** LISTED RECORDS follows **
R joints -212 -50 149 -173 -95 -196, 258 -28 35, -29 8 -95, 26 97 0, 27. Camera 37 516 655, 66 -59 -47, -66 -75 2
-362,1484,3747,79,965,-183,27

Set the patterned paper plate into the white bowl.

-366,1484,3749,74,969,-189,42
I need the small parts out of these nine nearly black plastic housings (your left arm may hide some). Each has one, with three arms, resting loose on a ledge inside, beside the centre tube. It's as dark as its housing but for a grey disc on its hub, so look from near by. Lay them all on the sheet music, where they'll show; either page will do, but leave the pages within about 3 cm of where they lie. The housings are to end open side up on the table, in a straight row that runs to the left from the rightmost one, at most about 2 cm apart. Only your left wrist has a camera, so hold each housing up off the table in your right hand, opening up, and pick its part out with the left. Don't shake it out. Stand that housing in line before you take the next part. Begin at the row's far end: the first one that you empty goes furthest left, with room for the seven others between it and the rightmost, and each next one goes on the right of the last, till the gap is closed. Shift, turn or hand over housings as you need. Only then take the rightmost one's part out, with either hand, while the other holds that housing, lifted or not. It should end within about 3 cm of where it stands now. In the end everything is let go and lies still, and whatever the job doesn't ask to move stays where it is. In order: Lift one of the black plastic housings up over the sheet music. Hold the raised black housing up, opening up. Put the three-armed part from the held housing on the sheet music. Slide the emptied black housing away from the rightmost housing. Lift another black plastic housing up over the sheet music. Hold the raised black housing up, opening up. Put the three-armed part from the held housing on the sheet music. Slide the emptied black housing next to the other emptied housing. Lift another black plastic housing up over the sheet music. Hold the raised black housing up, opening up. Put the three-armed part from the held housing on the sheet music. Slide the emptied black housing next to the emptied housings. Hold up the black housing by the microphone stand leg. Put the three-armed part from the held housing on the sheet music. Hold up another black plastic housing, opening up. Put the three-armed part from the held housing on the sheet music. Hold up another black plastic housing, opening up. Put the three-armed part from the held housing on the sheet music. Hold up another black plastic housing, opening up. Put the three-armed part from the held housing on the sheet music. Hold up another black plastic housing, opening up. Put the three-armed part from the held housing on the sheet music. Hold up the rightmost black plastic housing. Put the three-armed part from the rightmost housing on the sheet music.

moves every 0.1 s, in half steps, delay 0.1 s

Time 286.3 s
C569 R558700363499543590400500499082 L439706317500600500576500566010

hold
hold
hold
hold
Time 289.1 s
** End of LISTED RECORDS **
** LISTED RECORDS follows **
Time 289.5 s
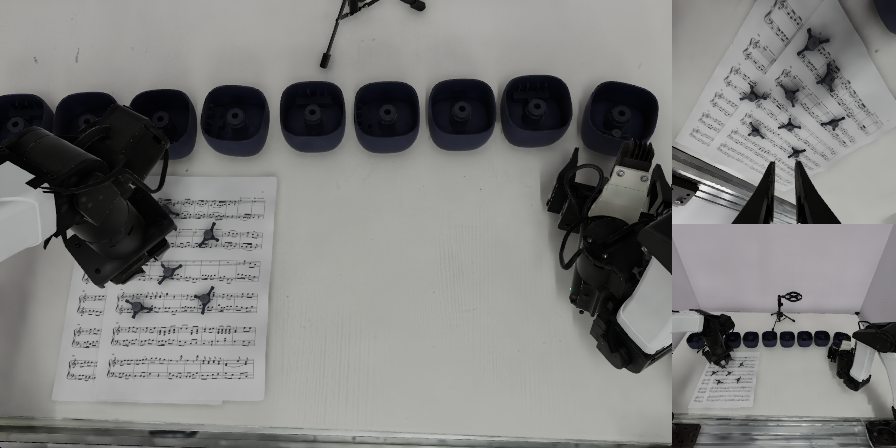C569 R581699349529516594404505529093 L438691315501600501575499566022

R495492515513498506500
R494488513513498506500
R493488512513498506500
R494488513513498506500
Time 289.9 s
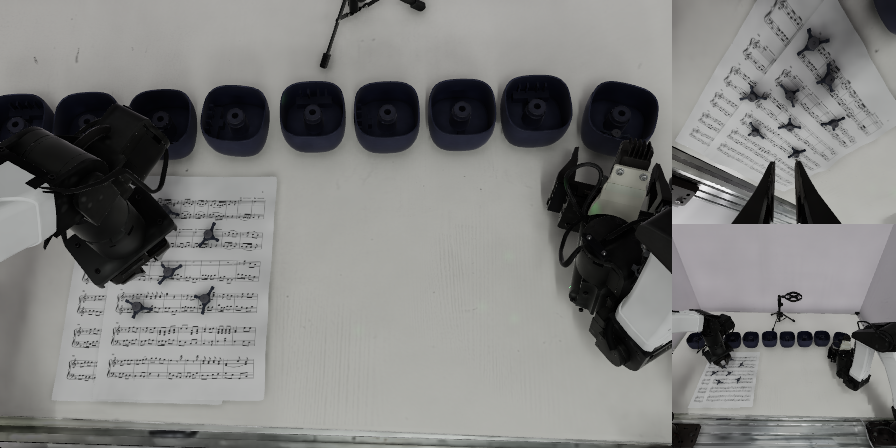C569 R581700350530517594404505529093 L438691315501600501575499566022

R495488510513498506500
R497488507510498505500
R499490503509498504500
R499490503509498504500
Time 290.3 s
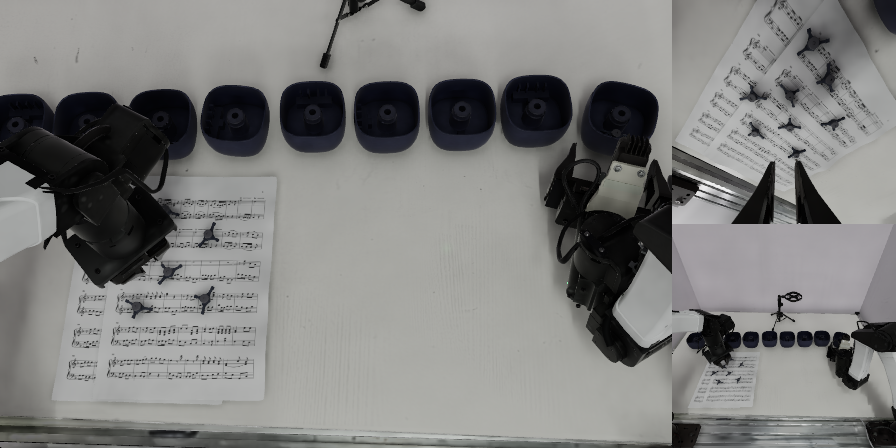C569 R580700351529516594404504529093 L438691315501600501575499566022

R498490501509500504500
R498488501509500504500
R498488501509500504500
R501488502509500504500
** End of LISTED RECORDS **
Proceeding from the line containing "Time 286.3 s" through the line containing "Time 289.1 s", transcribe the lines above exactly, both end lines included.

Time 286.3 s
C569 R558700363499543590400500499082 L439706317500600500576500566010

hold
hold
hold
hold
Time 289.1 s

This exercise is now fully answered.